The Stablecoin Dilemma Facing Every Non-US Economy

Source Beincrypto

Hong Kong’s largest English-language newspaper published a pointed debate on stablecoins on March 25, as the city’s self-imposed March deadline for its first stablecoin licenses nears its end with no official word.

The conversation raises a question that every non-US jurisdiction now confronts: Does embracing dollar stablecoins deepen dependence on the very system many governments want to diversify away from?

The Dollar Paradox

The South China Morning Post paired Gary Liu, co-founder of Terminal 3 and former SCMP chief executive, with Liu Xiaochun, an economist at Shanghai Jiao Tong University.

Gary Liu argued that the GENIUS Act may have been the most consequential digital-asset policy move to date. With 99% of the $300 billion stablecoin market denominated in US dollars, legalization opened the door to institutional capital. Countries seeking to build parallel systems “are now facing a fast-closing window,” he said.

Liu Xiaochun offered a blunter reading. Washington banned CBDCs while legalizing stablecoins specifically to protect the crypto constituency’s revenue, he argued. A government digital dollar would have rendered private stablecoins redundant. He compared stablecoins to cheques or casino chips — representations of currency that still require conversion to fiat for real settlement.

Where Demand Actually Lives

The economist mapped stablecoin adoption in concrete terms. Workers in Turkey, Nigeria, and Argentina use dollar stablecoins to preserve value against depreciating local currencies. Tech firms pay offshore developers through stablecoins to bypass costly banking rails. Merchants trading with sanctioned nations route payments outside the banking system.
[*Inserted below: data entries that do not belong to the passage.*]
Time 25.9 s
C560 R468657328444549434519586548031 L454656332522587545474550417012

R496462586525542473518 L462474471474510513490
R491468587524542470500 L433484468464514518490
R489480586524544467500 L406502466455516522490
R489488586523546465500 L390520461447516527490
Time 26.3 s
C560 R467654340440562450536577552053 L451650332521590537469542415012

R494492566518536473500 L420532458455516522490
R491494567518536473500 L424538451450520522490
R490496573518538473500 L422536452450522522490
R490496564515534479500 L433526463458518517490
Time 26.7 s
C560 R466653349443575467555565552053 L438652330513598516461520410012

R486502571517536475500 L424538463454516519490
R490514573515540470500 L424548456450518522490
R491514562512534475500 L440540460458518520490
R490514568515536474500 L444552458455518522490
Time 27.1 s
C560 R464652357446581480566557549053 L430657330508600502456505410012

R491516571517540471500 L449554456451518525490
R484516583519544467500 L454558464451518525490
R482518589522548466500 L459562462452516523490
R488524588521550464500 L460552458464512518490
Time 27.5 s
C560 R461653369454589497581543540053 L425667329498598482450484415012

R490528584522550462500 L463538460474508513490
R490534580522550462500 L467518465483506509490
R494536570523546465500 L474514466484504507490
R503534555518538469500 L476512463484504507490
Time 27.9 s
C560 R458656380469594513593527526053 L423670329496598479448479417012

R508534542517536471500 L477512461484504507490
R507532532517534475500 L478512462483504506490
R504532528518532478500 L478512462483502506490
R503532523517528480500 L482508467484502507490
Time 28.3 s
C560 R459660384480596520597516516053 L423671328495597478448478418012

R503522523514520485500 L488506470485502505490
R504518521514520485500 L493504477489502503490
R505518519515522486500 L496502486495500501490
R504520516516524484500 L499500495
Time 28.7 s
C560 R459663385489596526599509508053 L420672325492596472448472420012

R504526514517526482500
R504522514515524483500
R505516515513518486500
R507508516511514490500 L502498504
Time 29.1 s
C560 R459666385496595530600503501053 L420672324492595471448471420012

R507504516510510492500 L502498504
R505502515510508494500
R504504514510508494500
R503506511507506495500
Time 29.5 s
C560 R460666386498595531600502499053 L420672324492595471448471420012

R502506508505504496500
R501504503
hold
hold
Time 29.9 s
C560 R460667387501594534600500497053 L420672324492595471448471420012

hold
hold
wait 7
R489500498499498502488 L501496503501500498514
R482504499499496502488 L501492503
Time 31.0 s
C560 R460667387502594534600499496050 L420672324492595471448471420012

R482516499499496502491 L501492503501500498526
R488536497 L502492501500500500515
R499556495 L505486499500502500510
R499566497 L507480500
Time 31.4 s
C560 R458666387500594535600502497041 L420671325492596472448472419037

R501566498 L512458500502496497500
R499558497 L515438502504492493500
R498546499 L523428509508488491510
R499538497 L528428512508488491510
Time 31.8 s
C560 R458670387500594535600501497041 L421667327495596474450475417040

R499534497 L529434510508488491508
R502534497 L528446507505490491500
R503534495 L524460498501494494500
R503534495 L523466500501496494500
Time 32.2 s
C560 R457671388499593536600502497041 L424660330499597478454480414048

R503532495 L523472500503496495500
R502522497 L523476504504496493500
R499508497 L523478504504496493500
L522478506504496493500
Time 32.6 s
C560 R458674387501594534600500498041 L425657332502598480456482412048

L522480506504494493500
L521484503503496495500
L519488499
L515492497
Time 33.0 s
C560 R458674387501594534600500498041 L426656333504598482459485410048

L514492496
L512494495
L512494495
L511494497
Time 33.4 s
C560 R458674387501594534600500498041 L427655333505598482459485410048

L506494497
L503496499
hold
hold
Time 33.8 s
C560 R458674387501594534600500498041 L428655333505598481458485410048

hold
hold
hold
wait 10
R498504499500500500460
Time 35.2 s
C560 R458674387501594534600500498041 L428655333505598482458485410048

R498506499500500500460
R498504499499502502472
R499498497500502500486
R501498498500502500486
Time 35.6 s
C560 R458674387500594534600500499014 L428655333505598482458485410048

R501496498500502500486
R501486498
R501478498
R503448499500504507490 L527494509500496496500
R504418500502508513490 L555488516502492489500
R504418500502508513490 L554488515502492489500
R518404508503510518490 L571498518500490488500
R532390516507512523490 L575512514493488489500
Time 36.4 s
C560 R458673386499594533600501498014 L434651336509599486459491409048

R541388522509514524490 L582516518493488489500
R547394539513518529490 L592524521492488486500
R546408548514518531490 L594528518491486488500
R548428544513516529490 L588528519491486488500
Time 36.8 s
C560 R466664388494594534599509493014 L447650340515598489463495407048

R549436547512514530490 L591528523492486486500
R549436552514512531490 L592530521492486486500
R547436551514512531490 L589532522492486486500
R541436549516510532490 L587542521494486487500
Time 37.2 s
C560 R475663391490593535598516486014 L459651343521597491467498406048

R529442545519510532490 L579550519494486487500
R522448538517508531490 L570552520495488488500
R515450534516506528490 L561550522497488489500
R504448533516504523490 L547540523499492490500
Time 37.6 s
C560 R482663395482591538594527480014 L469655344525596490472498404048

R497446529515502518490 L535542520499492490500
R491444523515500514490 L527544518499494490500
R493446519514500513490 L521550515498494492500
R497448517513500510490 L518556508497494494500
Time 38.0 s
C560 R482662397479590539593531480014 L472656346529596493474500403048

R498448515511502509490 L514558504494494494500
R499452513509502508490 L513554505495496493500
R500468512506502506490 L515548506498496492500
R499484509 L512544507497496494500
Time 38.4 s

This is where the debate transcends China. Every emerging-market regulator faces the same paradox. Dollar stablecoins solve genuine cross-border friction — Gary Liu sized the remittance market at nearly $1 trillion annually — but each adoption cycle reinforces the dollar’s structural edge.

Hong Kong As Testing Ground

Both speakers treated the coming licenses as significant. “Hong Kong’s coming stablecoin licences are a good example of how ‘one country, two systems’ works,” Gary Liu said. Liu Xiaochun framed the city differently — as a pragmatic settlement hub for Chinese companies expanding into countries with volatile currencies and capital controls.

The HKMA reviewed 36 applications under the Stablecoins Ordinance enacted last August. HSBC, a Standard Chartered-led venture, and OSL Group are shortlisted. The regulator’s preference for bank-led issuers signals a bet on institutional credibility over speed. Mainland firms Ant Group and JD.com both withdrew under Beijing’s pressure — a reminder that “one country, two systems” has limits neither panelist dwelt on.

The timing matters. The GENIUS Act is reshaping global stablecoin flows, Russia is exploring its own stablecoin, and the EU is pushing euro alternatives under MiCA.

Hong Kong’s answer — regulated, bank-led, HKD-denominated but ultimately anchored to the dollar through the city’s currency peg — is pragmatic. But it confirms the very dynamic Gary Liu described: the window for building outside the dollar system is closing fast.